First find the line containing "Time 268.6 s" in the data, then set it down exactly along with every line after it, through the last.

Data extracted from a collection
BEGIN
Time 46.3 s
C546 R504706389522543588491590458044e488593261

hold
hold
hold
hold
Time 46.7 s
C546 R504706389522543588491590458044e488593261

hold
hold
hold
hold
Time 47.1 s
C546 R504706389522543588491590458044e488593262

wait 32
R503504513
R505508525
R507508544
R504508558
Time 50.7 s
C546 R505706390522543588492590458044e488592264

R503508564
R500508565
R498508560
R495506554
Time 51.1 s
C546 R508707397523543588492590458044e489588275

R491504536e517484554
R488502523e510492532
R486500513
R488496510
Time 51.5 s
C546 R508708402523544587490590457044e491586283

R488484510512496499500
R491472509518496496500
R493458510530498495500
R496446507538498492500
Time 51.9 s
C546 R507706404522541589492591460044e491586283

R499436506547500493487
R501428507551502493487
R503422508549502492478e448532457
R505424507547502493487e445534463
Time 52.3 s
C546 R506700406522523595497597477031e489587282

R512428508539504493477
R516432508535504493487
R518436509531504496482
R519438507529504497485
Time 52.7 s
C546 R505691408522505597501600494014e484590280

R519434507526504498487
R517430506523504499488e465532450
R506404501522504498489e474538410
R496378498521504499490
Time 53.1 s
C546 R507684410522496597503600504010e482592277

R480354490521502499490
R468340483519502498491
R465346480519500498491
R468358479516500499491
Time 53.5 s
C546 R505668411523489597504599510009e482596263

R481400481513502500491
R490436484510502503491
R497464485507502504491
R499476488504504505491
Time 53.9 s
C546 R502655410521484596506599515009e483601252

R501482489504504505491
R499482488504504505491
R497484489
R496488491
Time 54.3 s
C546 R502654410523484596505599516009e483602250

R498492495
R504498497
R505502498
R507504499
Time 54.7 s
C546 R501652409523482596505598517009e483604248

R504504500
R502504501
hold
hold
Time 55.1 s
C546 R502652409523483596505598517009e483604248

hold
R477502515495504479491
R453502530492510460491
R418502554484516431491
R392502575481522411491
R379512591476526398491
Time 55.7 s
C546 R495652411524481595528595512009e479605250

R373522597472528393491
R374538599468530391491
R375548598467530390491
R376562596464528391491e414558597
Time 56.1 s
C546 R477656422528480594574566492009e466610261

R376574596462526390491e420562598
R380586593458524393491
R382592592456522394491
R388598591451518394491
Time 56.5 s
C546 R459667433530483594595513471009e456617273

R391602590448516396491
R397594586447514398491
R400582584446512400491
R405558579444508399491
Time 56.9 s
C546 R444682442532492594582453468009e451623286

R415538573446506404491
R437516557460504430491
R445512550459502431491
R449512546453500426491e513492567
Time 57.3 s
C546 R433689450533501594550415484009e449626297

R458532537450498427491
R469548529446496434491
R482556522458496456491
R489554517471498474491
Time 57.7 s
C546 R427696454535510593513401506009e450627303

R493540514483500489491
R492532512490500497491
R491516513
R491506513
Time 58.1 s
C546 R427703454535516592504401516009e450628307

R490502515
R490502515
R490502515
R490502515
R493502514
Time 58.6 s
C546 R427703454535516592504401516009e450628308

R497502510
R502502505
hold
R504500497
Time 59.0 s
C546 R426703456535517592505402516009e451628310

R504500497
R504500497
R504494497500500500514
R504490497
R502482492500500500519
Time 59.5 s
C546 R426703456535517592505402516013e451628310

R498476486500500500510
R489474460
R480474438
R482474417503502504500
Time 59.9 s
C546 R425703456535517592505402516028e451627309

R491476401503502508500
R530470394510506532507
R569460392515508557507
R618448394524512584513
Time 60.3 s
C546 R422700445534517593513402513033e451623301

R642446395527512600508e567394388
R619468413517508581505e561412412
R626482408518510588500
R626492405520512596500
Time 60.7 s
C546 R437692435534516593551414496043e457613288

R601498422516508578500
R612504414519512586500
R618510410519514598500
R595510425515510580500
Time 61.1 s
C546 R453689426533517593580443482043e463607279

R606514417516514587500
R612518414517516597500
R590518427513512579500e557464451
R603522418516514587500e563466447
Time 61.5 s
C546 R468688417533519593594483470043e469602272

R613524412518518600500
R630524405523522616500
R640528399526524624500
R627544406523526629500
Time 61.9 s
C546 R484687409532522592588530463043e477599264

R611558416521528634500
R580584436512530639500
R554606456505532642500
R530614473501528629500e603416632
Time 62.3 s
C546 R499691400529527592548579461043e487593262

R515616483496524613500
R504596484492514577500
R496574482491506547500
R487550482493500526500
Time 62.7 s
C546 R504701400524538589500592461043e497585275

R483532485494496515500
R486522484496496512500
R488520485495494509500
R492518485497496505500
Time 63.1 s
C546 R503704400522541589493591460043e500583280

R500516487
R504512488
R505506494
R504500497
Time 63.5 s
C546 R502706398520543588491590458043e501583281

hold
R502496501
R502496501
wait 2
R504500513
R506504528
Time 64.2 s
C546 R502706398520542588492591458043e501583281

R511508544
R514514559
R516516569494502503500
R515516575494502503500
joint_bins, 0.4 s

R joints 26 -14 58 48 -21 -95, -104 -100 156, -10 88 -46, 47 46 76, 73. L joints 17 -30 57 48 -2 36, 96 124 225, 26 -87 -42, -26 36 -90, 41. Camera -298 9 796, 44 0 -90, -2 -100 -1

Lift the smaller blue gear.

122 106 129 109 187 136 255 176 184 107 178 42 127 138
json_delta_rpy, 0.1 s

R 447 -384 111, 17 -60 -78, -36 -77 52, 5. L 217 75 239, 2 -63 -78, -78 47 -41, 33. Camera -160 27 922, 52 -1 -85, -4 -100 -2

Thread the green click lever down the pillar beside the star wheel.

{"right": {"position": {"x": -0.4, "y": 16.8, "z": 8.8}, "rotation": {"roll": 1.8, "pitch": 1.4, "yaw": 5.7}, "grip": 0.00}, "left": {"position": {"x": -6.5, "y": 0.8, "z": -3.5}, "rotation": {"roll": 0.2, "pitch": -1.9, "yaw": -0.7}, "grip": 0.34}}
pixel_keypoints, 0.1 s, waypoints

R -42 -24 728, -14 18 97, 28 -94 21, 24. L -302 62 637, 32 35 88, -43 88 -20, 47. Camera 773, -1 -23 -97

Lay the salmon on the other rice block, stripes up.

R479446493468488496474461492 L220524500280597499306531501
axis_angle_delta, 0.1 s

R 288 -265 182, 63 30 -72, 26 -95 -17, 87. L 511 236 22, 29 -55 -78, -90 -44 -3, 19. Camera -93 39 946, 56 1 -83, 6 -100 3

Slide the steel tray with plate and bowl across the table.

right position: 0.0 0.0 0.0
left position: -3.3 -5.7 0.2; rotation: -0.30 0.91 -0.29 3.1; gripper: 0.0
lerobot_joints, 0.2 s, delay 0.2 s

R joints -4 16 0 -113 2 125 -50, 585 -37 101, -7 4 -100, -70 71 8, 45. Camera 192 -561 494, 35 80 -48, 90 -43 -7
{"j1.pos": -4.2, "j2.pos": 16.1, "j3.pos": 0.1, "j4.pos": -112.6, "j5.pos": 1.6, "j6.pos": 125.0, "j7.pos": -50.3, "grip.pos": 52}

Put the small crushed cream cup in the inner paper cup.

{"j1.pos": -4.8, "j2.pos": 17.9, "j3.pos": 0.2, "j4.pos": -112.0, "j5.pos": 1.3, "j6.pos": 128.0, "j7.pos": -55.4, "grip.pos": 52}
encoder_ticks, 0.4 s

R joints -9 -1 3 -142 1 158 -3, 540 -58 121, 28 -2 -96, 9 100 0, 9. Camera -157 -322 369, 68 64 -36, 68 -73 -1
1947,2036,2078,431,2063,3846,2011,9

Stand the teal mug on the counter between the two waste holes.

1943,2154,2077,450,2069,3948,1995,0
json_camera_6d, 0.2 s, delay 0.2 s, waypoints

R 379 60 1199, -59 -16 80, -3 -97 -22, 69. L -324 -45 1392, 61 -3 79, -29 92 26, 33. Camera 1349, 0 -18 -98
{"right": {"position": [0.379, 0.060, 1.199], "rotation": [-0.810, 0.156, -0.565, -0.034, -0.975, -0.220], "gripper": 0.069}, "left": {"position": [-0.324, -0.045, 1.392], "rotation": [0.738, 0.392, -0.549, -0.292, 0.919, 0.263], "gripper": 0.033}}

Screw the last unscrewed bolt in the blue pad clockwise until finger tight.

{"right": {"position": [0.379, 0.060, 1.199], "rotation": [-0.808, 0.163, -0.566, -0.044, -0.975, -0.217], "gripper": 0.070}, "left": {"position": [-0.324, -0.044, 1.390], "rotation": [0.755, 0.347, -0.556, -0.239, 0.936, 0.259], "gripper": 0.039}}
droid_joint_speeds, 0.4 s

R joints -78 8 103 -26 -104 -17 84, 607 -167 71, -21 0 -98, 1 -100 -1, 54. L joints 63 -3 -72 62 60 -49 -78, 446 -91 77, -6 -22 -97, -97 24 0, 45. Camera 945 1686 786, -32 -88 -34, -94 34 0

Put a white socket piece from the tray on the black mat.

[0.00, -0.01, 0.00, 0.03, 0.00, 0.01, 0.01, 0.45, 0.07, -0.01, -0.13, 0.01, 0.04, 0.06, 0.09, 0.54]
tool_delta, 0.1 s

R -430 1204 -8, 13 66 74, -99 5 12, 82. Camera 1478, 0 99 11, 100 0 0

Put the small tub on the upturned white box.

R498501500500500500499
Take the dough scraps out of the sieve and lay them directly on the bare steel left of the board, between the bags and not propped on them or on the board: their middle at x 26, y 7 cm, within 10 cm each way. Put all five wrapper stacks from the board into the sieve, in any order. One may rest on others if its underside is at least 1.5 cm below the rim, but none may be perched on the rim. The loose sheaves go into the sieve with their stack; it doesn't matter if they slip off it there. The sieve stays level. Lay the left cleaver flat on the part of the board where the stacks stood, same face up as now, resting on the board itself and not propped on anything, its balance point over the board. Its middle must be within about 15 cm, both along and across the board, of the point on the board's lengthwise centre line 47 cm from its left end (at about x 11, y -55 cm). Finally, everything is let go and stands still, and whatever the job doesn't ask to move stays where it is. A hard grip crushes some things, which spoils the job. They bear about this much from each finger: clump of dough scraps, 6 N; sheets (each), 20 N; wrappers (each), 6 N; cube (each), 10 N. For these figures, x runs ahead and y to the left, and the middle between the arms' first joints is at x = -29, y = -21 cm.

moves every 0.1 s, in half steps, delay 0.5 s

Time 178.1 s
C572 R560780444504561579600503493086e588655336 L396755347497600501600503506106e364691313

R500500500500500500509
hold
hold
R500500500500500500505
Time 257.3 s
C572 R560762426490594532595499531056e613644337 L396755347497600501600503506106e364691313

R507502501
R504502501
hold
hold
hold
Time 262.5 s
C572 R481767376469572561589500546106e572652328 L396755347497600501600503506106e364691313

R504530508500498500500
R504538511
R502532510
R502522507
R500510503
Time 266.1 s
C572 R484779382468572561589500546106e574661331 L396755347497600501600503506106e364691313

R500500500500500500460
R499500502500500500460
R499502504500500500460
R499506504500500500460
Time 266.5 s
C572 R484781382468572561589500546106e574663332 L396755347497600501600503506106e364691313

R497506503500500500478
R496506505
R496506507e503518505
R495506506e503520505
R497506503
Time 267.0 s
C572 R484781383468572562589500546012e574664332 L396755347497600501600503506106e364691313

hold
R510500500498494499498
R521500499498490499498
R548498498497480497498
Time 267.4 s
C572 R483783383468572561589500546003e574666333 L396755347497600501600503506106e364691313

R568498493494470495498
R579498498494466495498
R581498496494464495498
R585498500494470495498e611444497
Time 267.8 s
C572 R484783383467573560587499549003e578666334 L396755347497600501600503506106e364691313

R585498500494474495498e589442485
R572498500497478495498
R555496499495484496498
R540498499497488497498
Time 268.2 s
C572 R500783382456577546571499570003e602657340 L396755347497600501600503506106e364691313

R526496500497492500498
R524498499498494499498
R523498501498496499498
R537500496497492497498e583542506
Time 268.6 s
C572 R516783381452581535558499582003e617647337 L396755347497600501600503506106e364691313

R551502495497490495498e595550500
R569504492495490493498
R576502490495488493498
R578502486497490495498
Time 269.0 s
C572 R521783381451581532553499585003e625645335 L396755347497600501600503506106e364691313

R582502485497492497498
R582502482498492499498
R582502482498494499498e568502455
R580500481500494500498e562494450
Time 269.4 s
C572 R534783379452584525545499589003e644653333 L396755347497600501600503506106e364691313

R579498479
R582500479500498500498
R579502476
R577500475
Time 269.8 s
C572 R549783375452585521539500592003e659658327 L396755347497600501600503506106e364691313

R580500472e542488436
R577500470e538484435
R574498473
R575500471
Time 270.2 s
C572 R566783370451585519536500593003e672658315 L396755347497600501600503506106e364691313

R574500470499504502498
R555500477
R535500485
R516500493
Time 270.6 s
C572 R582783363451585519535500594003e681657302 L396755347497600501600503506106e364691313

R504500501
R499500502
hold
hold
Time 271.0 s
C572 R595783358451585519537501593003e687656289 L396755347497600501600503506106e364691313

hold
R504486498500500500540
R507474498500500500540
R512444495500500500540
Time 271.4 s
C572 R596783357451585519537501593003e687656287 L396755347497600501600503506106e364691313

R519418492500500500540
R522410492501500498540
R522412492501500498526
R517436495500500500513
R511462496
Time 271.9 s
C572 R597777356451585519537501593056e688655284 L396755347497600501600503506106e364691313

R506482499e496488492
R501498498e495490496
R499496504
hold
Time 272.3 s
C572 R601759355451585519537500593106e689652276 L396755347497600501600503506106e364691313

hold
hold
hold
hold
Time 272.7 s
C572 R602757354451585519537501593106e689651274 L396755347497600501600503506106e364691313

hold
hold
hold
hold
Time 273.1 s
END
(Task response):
Time 268.6 s
C572 R516783381452581535558499582003e617647337 L396755347497600501600503506106e364691313

R551502495497490495498e595550500
R569504492495490493498
R576502490495488493498
R578502486497490495498
Time 269.0 s
C572 R521783381451581532553499585003e625645335 L396755347497600501600503506106e364691313

R582502485497492497498
R582502482498492499498
R582502482498494499498e568502455
R580500481500494500498e562494450
Time 269.4 s
C572 R534783379452584525545499589003e644653333 L396755347497600501600503506106e364691313

R579498479
R582500479500498500498
R579502476
R577500475
Time 269.8 s
C572 R549783375452585521539500592003e659658327 L396755347497600501600503506106e364691313

R580500472e542488436
R577500470e538484435
R574498473
R575500471
Time 270.2 s
C572 R566783370451585519536500593003e672658315 L396755347497600501600503506106e364691313

R574500470499504502498
R555500477
R535500485
R516500493
Time 270.6 s
C572 R582783363451585519535500594003e681657302 L396755347497600501600503506106e364691313

R504500501
R499500502
hold
hold
Time 271.0 s
C572 R595783358451585519537501593003e687656289 L396755347497600501600503506106e364691313

hold
R504486498500500500540
R507474498500500500540
R512444495500500500540
Time 271.4 s
C572 R596783357451585519537501593003e687656287 L396755347497600501600503506106e364691313

R519418492500500500540
R522410492501500498540
R522412492501500498526
R517436495500500500513
R511462496
Time 271.9 s
C572 R597777356451585519537501593056e688655284 L396755347497600501600503506106e364691313

R506482499e496488492
R501498498e495490496
R499496504
hold
Time 272.3 s
C572 R601759355451585519537500593106e689652276 L396755347497600501600503506106e364691313

hold
hold
hold
hold
Time 272.7 s
C572 R602757354451585519537501593106e689651274 L396755347497600501600503506106e364691313

hold
hold
hold
hold
Time 273.1 s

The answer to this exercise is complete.